Banati, het in de communicatie over potentiële belangenvermenging aan duidelijkheid ontbrak, maar stelt dat haar integriteit
nooit in het geding was. Haar lidmaatschap van de raad van bestuur van het ILSI was al bij haar aanstelling in 2006 en herbenoeming
in 2008 bekend en was voor geen van de Europese instellingen een probleem. Omwille van de beeldvorming is echter besloten
dat een bestuursrol of een andere invloedrijke rol bij organisaties die andere dan publieke belangen in de voedselketen vertegenwoordigen
niet past bij de functie van voorzitter van de EFSA. Mw.
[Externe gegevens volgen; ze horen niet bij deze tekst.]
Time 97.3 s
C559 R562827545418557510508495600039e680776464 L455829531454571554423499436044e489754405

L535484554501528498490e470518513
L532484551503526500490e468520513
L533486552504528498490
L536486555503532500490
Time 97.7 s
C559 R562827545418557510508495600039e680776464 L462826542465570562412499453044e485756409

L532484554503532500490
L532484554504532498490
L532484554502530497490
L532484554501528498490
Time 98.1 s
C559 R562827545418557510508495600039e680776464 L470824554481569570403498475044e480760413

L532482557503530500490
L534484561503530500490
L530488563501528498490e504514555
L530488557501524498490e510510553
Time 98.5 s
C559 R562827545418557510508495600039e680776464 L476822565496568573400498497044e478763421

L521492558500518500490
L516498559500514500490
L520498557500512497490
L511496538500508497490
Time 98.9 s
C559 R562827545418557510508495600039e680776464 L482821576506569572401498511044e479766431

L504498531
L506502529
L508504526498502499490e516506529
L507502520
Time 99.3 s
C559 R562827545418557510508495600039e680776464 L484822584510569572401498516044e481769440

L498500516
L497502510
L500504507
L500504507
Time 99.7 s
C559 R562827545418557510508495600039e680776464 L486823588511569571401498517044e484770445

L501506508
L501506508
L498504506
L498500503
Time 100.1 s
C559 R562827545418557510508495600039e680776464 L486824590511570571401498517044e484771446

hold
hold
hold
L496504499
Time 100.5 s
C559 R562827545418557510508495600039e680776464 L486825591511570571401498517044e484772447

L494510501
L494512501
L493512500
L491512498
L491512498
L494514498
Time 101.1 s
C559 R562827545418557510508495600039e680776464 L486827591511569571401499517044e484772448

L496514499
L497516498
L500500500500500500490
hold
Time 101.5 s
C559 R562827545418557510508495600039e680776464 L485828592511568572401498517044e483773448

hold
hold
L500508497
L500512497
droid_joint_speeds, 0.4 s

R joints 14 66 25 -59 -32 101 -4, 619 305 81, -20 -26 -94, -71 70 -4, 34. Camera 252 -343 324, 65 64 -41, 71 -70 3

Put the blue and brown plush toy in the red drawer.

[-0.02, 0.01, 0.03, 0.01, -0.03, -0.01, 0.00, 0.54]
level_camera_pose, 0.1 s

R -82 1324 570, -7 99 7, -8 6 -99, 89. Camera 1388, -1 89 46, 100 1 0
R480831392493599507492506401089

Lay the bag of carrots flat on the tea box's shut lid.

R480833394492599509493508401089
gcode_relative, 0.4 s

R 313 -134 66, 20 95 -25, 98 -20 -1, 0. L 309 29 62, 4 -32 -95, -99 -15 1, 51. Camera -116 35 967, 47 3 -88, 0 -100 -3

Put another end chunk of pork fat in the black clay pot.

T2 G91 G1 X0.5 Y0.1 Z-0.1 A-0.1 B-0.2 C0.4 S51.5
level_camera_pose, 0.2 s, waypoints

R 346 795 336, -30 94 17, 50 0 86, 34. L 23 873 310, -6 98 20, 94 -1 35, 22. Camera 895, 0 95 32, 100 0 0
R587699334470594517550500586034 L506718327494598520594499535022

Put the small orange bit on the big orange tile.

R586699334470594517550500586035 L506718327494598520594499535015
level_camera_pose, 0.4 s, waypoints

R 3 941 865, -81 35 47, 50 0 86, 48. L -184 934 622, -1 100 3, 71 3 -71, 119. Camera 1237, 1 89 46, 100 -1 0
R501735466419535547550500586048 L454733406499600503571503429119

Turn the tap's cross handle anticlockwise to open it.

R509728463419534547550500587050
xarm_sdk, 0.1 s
Banati heeft haar lidmaatschap van de raad van bestuur van het ILSI
dan ook opgezegd.
De EFSA onderhoudt contacten met alle relevante stakeholders in de voedselketen, inclusief consumenten- en milieuorganisaties
en de industrie. Ik vind het logisch en positief dat er naast de contacten met genoemde maatschappelijke organisaties een
zekere mate van wetenschappelijke samenwerking en informatie-uitwisseling plaatsvindt tussen het bedrijfsleven en overheidsinstanties.
Instituten als het ILSI, hetgeen ik overigens niet beschouw als een lobbyclub maar als een wetenschappelijk netwerk, kunnen
hierin een nuttige functie vervullen. Op zichzelf zie ik er geen probleem in dat EFSA bestuursleden of panelleden deel uitmaken
van of samenwerken met zulke instituten. Uiteraard dienen overheidsinstellingen als EFSA wel de onafhankelijkheid van de experts
uiterst zorgvuldig te waarborgen. Dat doet EFSA ook, onder andere via verklaringen van belangen van alle medewerkers, die
via internet voor een ieder zijn in te zien. Dat onder de gegeven omstandigheden mw. Banati omwille van de beeldvorming haar
bestuurspositie bij het ILSI heeft neergelegd vind ik begrijpelijk en verstandig. Mij is duidelijk dat haar onafhankelijkheid
niet ter discussie staat.
Tot slot wil ik benadrukken dat ik de EFSA beoordeel op basis van haar resultaten. Hoewel de wetenschappelijke adviezen van
de EFSA van groot belang zijn, is het niet zo dat ik blind vaar op de EFSA. Experts van alle lidstaten hebben inzicht in de
aanvragen waarover EFSA adviseert en kunnen hierop commentaar geven. In Nederland kijken hierbij experts mee van de Commissie
Genetische Modificatie (COGEM), het RIKILT Instituut voor voedselveiligheid en het RIVM. Op basis van hun inbreng geeft Nederland
zo nodig commentaar op de aanvragen. Tot nu toe heeft EFSA de commentaren van Nederland steeds zorgvuldig en naar tevredenheid
meegenomen in haar advies. De commentaren en de wijze van verwerking van alle commentaren worden toegelicht in een aparte
bijlage bij het advies.
Ik hoop met deze brief duidelijk te hebben gemaakt dat en waarom ik niet twijfel aan de onafhankelijkheid en expertise van
de EFSA. De EFSA vervult een belangrijke rol in het zorgvuldige beoordelingssysteem van genetisch gemodificeerde organismen
in de EU en doet dit op een zorgvuldige en transparante manier.